Christmas holds strong

Thorp's comments, especially his fearless invocation of Christmas not once but thrice, underscore the bogus nature of the "War on Christmas" trumpeted by Bill O'Reilly and other shouting-heads.

From the moment our Snickers-induced bellyaches subside after Halloween, we are force-fed a smorgasbord of holiday symbols: mangers, wreaths, ugly sweaters, iPods, Webkinz and GPS systems. The air is filled with the "S" words that define the season: Santa, sale and, once in a while, even savior.

The American Christmas – three parts commercial juggernaut, one part sacred celebration – is thriving.

Even as we debunk those who cry war, we shouldn't dismiss their claims. They may be aiming at the wrong target, but their angst reflects the deep strengths and inevitable tensions that shape American history.

Change as tradition

The power and paradox of the ideals that have always bound our nation is that they are remarkably fluid and set in stone. Change is our bedrock tradition.

Since the first colonist landed here, America's story has been a tale of people insistently re-imagining themselves and their nation.

Immigrants from far-flung corners of the globe – including my ancestors from England, Scandinavia and Italy – brought new customs, ideas and hopes.

Many of them faced hateful hostility.

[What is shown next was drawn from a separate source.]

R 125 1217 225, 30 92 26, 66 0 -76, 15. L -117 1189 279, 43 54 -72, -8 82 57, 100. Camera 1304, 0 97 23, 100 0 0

But acknowledging that painful past should not blind us to the primary direction of American society, which has been toward an ever-expanding sense of inclusion. Just ask President-elect Obama.

Our history has been so inspiring and tortured precisely because change is almost always discomfiting. Even as we embrace the idea of it, its reality is often hard to swallow. This is natural and probably unavoidable, which is one reason that immigration is always a hot-button issue.

In the past, the larger culture tended to cut the traditionalists too much slack, defending their opposition to change. In recent decades, the tide has shifted. Nowadays, we are more likely to ascribe dark motives of bigoted small-mindedness to people who, in their all-too-human way, want some things to stay the same. We should not celebrate this impulse, but neither should we reflexively demonize it.

The UNC Christmas tree kerfuffle is a telling illustration of this dynamic. For many, trees have been lovely adornments for the season. Their appearance each December conjured warm memories and the call of their better angels. In an increasingly rootless world, the trees were grounded in tradition.

Who could argue with that?

At first glance, no one should. Except that Christmas trees are not just fragrant ornaments. They are also powerful symbols of community.

Very different views

For those who celebrate the holiday, Christmas trees convey a sense of belonging. As Michalak suggested in defending the holiday display ban, they send the signal that the world shares values and customs with those who celebrate Christmas.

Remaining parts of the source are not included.